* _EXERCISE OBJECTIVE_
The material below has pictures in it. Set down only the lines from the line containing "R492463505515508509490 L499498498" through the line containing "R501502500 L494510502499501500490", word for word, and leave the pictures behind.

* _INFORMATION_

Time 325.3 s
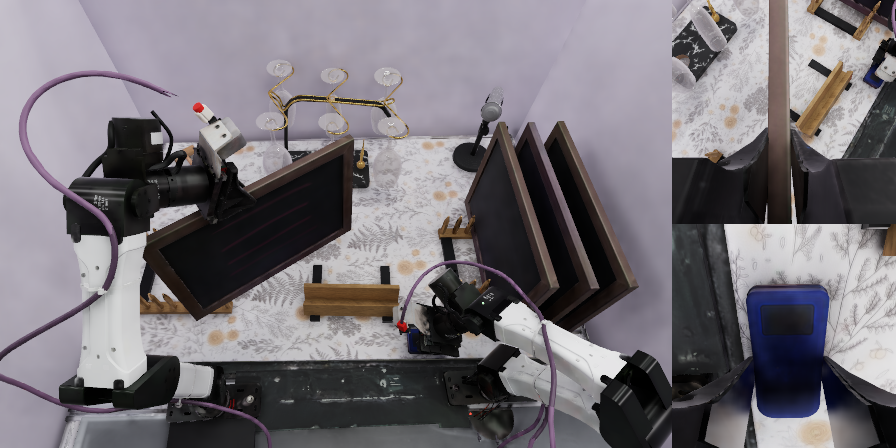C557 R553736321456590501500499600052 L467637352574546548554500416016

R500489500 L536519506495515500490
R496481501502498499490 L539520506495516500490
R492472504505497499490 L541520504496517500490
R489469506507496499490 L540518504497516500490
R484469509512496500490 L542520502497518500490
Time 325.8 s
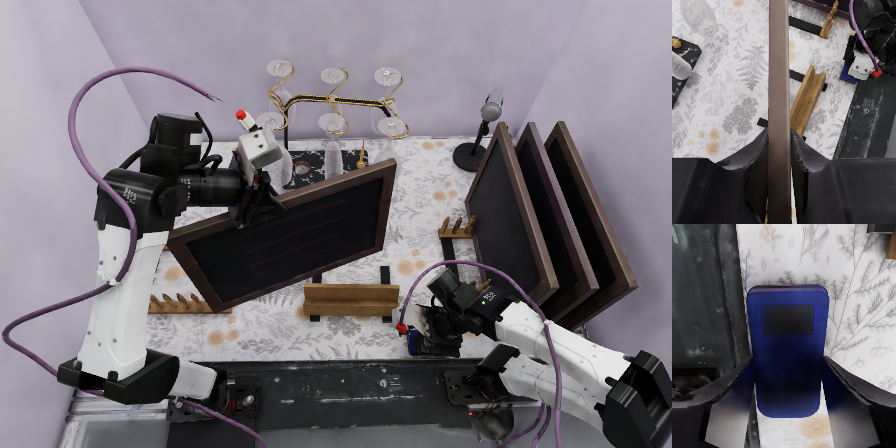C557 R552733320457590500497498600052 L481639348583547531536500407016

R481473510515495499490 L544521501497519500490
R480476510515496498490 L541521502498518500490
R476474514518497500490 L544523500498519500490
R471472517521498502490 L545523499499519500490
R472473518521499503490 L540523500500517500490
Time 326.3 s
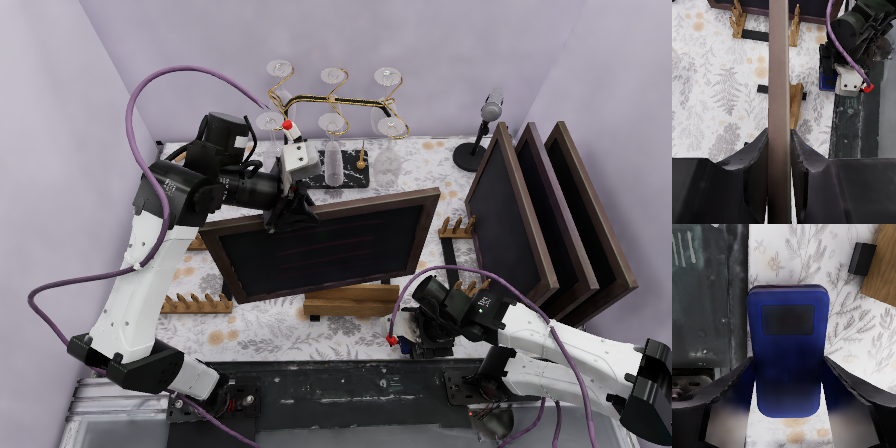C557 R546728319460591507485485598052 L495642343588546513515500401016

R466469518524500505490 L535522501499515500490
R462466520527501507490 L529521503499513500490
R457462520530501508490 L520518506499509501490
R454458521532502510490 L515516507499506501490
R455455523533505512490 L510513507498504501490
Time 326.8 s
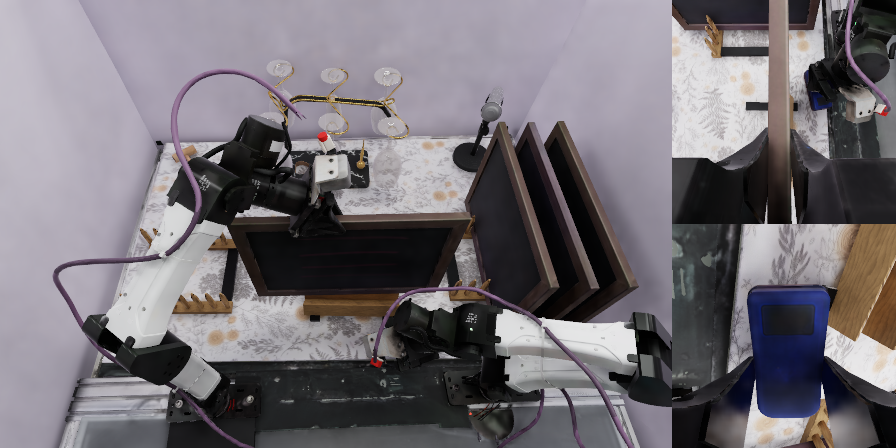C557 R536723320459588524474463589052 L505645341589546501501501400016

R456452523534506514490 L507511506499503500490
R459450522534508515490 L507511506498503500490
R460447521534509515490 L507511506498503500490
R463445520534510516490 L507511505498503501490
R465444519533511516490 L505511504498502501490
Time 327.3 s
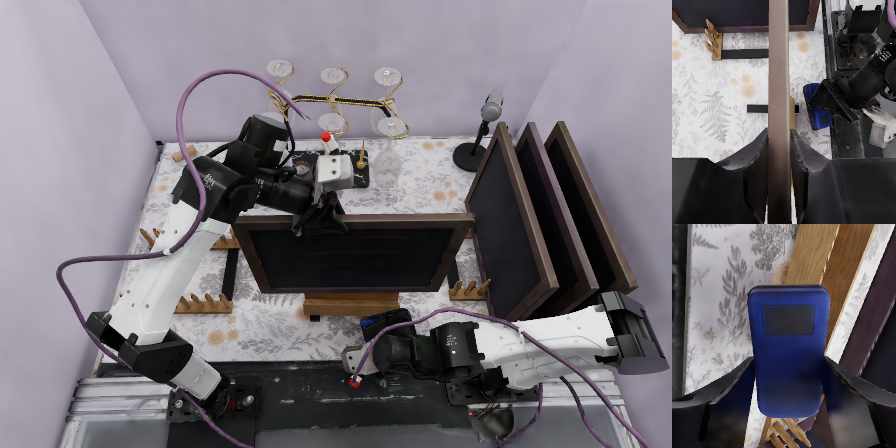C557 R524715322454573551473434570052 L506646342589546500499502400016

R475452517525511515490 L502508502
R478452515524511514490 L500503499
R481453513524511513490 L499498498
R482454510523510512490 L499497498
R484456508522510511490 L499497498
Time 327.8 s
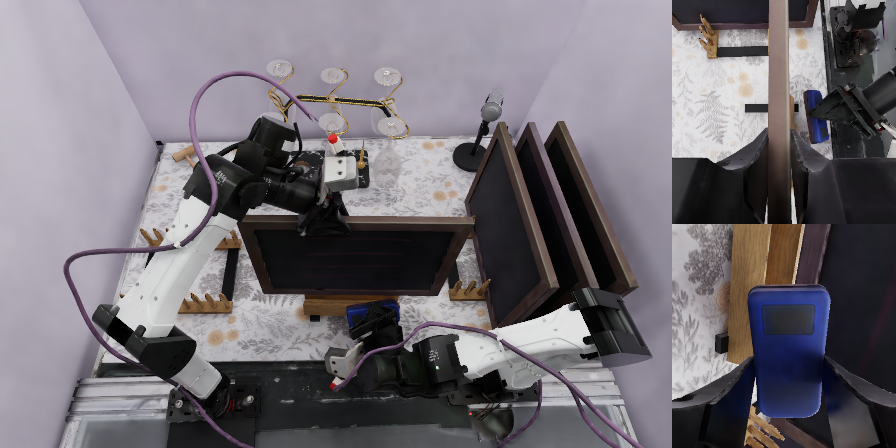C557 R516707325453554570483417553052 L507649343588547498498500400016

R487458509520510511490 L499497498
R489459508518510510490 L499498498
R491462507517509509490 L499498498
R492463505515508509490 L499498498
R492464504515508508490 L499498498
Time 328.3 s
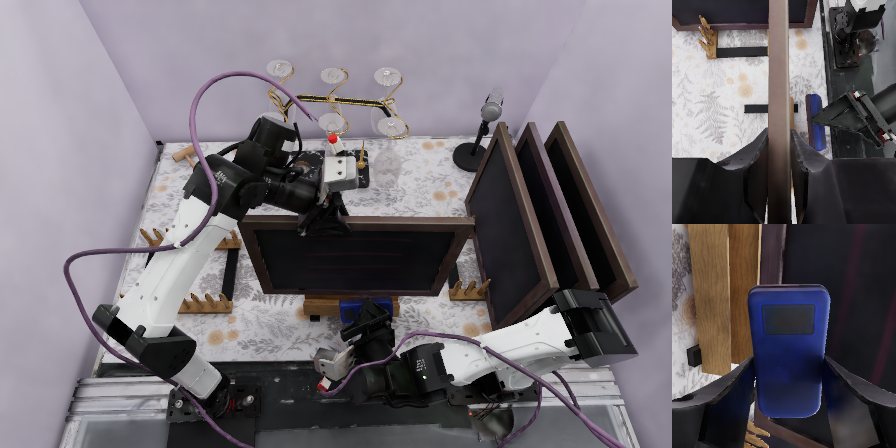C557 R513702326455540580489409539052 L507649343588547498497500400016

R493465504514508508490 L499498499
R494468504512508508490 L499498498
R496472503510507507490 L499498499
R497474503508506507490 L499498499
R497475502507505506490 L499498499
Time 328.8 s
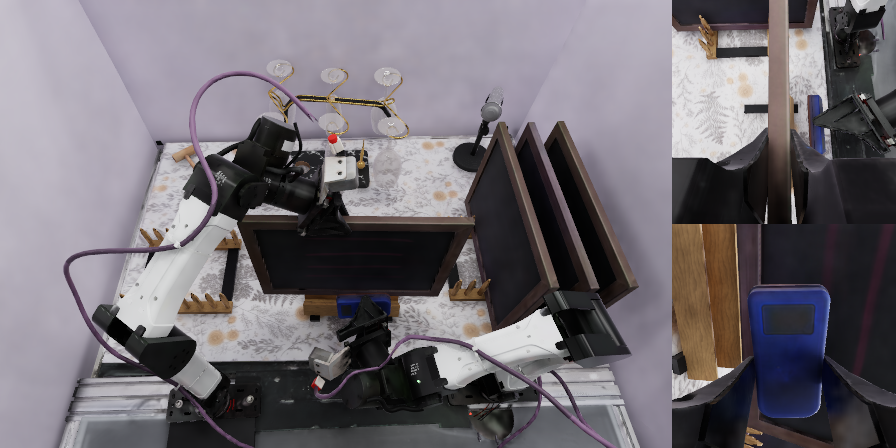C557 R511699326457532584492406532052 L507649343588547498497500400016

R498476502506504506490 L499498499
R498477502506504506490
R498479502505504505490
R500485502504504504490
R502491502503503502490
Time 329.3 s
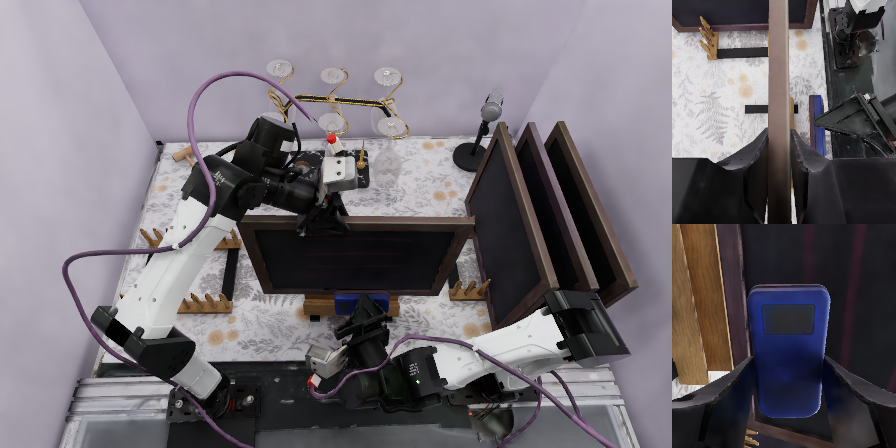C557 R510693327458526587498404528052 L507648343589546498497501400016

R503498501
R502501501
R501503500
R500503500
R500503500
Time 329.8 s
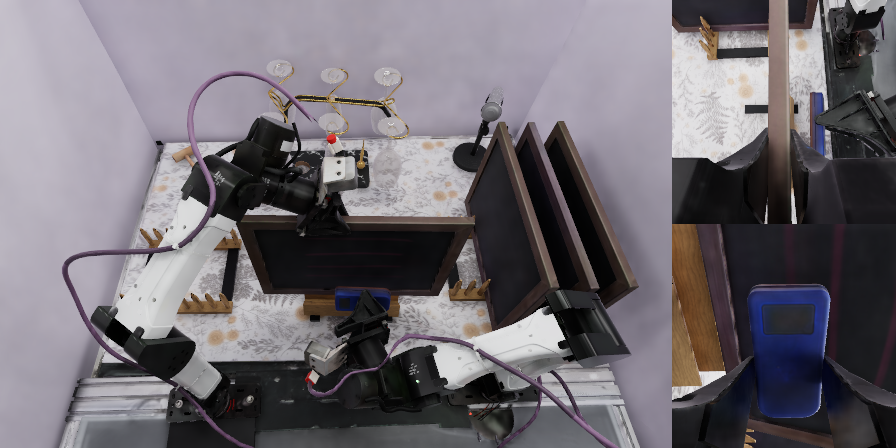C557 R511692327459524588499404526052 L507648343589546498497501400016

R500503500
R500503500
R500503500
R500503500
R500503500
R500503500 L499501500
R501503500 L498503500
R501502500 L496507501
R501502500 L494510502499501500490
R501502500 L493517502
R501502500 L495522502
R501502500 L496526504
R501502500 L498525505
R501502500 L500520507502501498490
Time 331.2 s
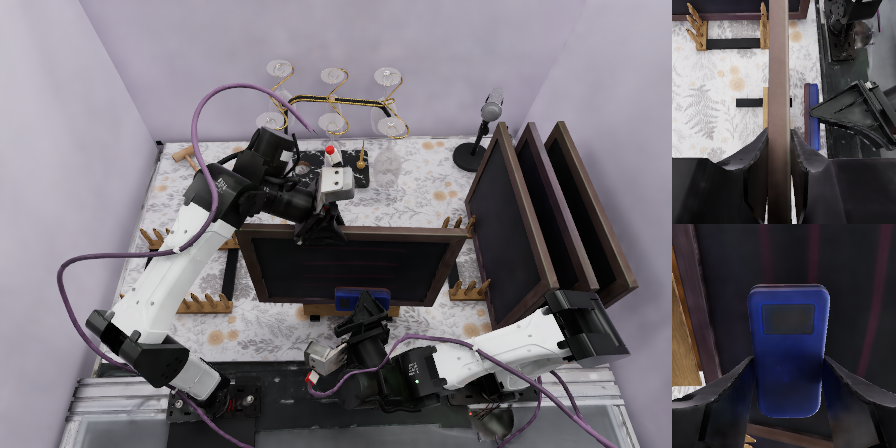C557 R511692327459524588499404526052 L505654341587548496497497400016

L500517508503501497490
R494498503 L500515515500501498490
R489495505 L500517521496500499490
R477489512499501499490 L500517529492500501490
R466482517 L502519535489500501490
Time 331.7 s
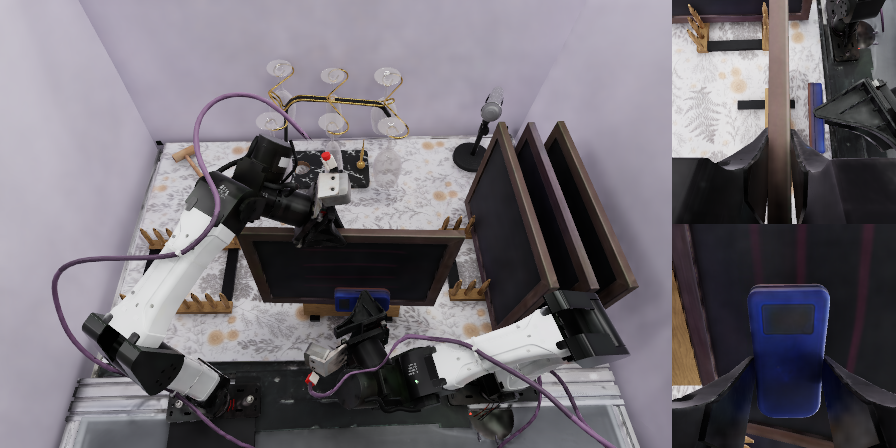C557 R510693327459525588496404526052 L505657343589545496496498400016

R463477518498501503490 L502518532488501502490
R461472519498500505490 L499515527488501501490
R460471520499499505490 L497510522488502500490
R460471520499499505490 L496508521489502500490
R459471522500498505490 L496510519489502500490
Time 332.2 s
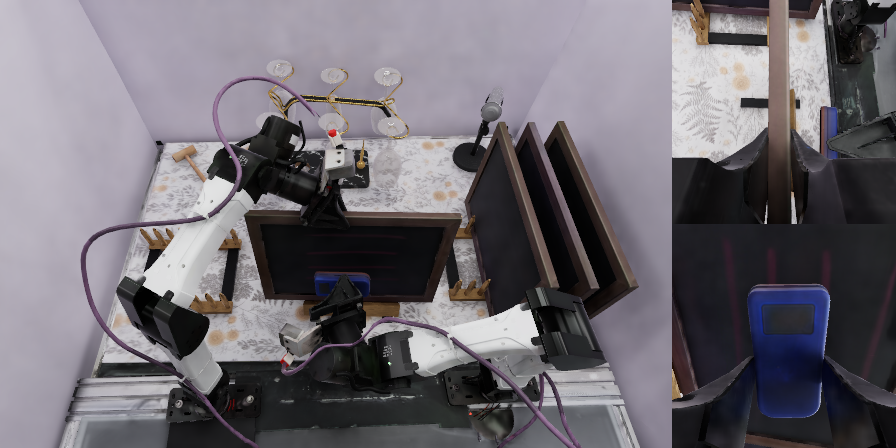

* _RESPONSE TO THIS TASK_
R492463505515508509490 L499498498
R492464504515508508490 L499498498
Time 328.3 s
C557 R513702326455540580489409539052 L507649343588547498497500400016

R493465504514508508490 L499498499
R494468504512508508490 L499498498
R496472503510507507490 L499498499
R497474503508506507490 L499498499
R497475502507505506490 L499498499
Time 328.8 s
C557 R511699326457532584492406532052 L507649343588547498497500400016

R498476502506504506490 L499498499
R498477502506504506490
R498479502505504505490
R500485502504504504490
R502491502503503502490
Time 329.3 s
C557 R510693327458526587498404528052 L507648343589546498497501400016

R503498501
R502501501
R501503500
R500503500
R500503500
Time 329.8 s
C557 R511692327459524588499404526052 L507648343589546498497501400016

R500503500
R500503500
R500503500
R500503500
R500503500
R500503500 L499501500
R501503500 L498503500
R501502500 L496507501
R501502500 L494510502499501500490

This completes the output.